Attachment 23119: MHTML support for WebKit GTK

------- Additional Comments from David Kilzer (ddkilzer) <ddkilzer at webkit.org>
Great work!!  I was secretly hoping you included a MIME parser and code to
write out MIME-encoded files so all platforms could benefit from this feature,
but it's nice that you used GMime for the GTK port and provided a way for other
platforms to provide their own MIME parsing/creating solutions!  :)

This is a great first patch, but there are some things that need to be fixed
before it lands. I'm going to mark this r-; see details below.

- Missing a ChangeLog entry.  See <http://webkit.org/coding/contributing.html>.

>@@ -543,8 +543,15 @@ PassRefPtr<ArchiveResource>
DocumentLoader::subresource(const KURL& url) const
>	  return archiveResourceForURL(url);
>     CachedResource* resource = doc->docLoader()->cachedResource(url);
>+    // FIXME not checking resource->preloadResult() is just a hack to
>+    // make it work.

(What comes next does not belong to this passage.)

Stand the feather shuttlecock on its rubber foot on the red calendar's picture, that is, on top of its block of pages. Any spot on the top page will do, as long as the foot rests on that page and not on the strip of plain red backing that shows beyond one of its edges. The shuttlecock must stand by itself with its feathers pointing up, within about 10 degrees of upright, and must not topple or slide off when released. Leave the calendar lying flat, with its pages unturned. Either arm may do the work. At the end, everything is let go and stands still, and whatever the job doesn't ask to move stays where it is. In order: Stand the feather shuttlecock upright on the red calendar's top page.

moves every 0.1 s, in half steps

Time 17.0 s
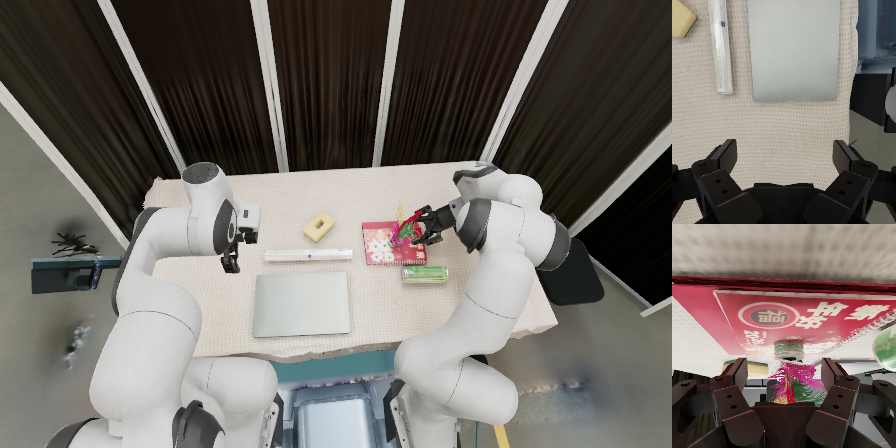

I have no clue on what is going on here.
>+    if (!resource)
>+	  return 0;
>     if (!resource || resource->preloadResult() ==
>	  return archiveResourceForURL(url);
>     return ArchiveResource::create(resource->data(), url,
> }

This definitely needs to be fixed before the patch lands.  Please talk to
'antti' in the #webkit channel on irc.freenode.net about preloading and how it
affects this patch, or (if he's not available), beidson/bradee-oh.

>+	  else
>+	      // MHTML archives do not store the frame name, so we use the
>+	      // URL as the name
>+	      m_subframes.set((*iFrame)->mainResource()->url().string(),

I think you can leave off ".string()" after "url()" here as there is a method
to turn a KURL object into a String automatically.

>+PassRefPtr<Archive> ArchiveResourceCollection::popSubframeArchive(const
String& frameName, const KURL& url)
> {
>-    return m_subframes.take(frameName);
>+    PassRefPtr<Archive> archive = m_subframes.take(frameName);

You want a RefPtr<Archive> here, not a PassRefPtr.

>+    if (archive)
>+	  return archive;
>+    return m_subframes.take(url.string());

Again, I think ".string()" may be left off here.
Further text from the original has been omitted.